Our analysis methodology, which we call ‘central motif enrichment analysis’ (CMEA), is based on the simple observation that the binding sites of the assayed transcription factor in a successful TF ChIP-seq experiment will cluster near the centers of the declared ChIP-seq peaks. In other words, the actual location of direct DNA binding by whatever protein or protein complex was actually pulled down by the antibody to the TF should
tend toward the center of any given ChIP-seq region. This assumption should be true if the ChIP-seq region itself was identified based on sharply defined ‘peaks’ in the mapped sequence tag density, as is the case for many commonly used ‘peak-calling’ algorithms [e.g. MACS (
11), PeakSeq (
12), QuEST (
13)]. When all goes well, the actual ChIP-ed binding site lies somewhere within a region of about 100 bp (
1), centered on the ‘peak’, and with increasing probability closer to the center. In other words, we expect the probability (density) of the true binding location to be maximum in the center of a peak.

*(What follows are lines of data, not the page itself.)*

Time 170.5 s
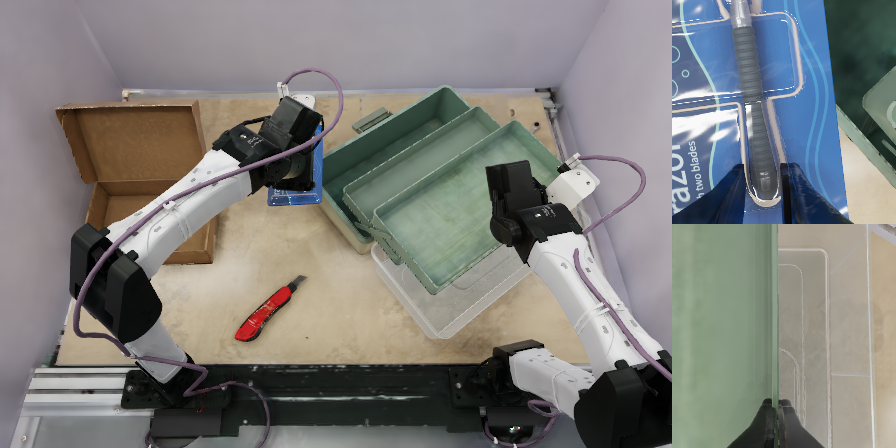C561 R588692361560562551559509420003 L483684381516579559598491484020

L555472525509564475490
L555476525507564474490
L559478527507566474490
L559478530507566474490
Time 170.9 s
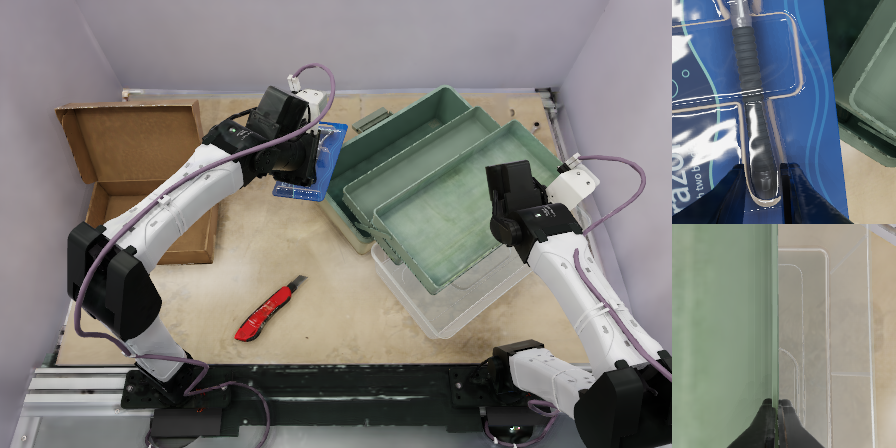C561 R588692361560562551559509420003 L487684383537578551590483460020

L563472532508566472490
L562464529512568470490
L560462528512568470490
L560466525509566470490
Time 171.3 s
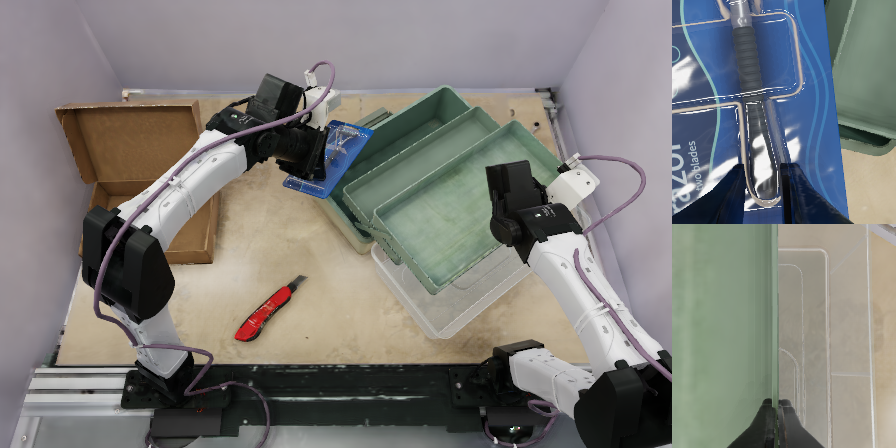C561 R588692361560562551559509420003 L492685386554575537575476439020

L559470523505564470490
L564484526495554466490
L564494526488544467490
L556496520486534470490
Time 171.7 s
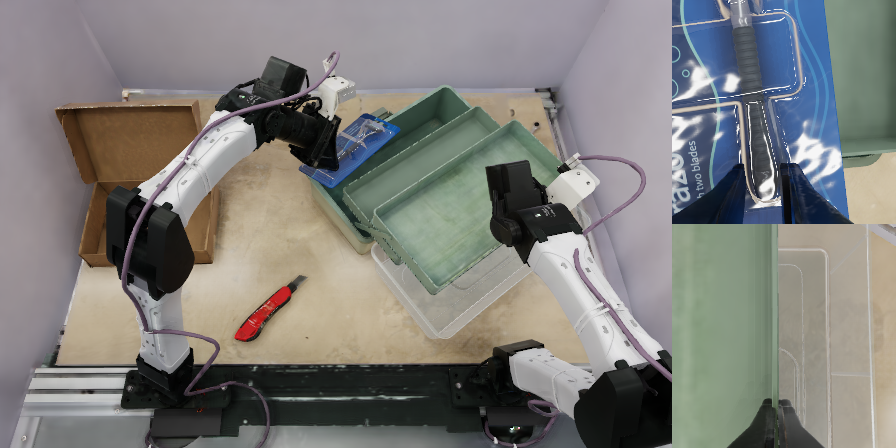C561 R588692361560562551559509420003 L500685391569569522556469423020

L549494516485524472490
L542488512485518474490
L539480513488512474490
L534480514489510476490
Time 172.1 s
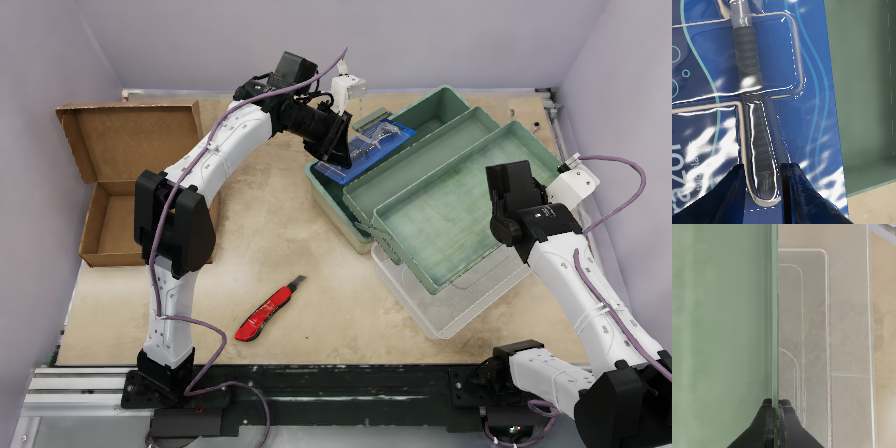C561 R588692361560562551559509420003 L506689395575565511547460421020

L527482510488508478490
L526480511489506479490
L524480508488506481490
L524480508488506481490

We implement our approach in the CentriMo algorithm (Centrality of Motifs), which takes as input a set of equal-sized regions identified in a TF ChIP-seq experiment and one or more TF binding motifs expressed as PWMs. Ideally, each of these ChIP-seq regions should be centered on a single coordinate reported as the position of ‘maximum confidence’ within a peak by the peak-calling software. If the program only reports regions (rather than single genomic positions), we use equal-sized genomic regions centered on the precise middle of each of the reported regions. For each motif, CentriMo outputs a plot of the probability that a predicted binding site occurs at each position in a ChIP-seq region (site-probability plot). It also outputs, for each motif, the width of the central region that is most enriched in binding sites according to a statistical test, and a P-value adjusted for multiple tests. We refer to this as the ‘central enrichment P-value’ of the motif. To aid in visualization, CentriMo outputs the site-probability curves for the n motifs that are most highly ‘centrally enriched’, according to their central enrichment P-values. Thus, CentriMo both serves as a visualization tool and provides an objective assessment of the degree to which each of the input motifs predicts centrally enriched binding sites.
As we show in the ‘Results’ section, CMEA is consistently able to determine the direct DNA-binding motif of ChIP-ed transcription factors, even in cases where motif discovery and motif enrichment algorithms fail or give ambiguous results. We illustrate how to apply CentriMo to analyze ChIP-seq data sets using motifs from motif discovery algorithms, motifs from motif databases and even hand-tailored motifs. In the process, we point out the characteristics of site-probability curves that distinguish between direct-binding motifs and the motifs of co-factors that merely bind near the ChIP-ed transcription factor with high frequency.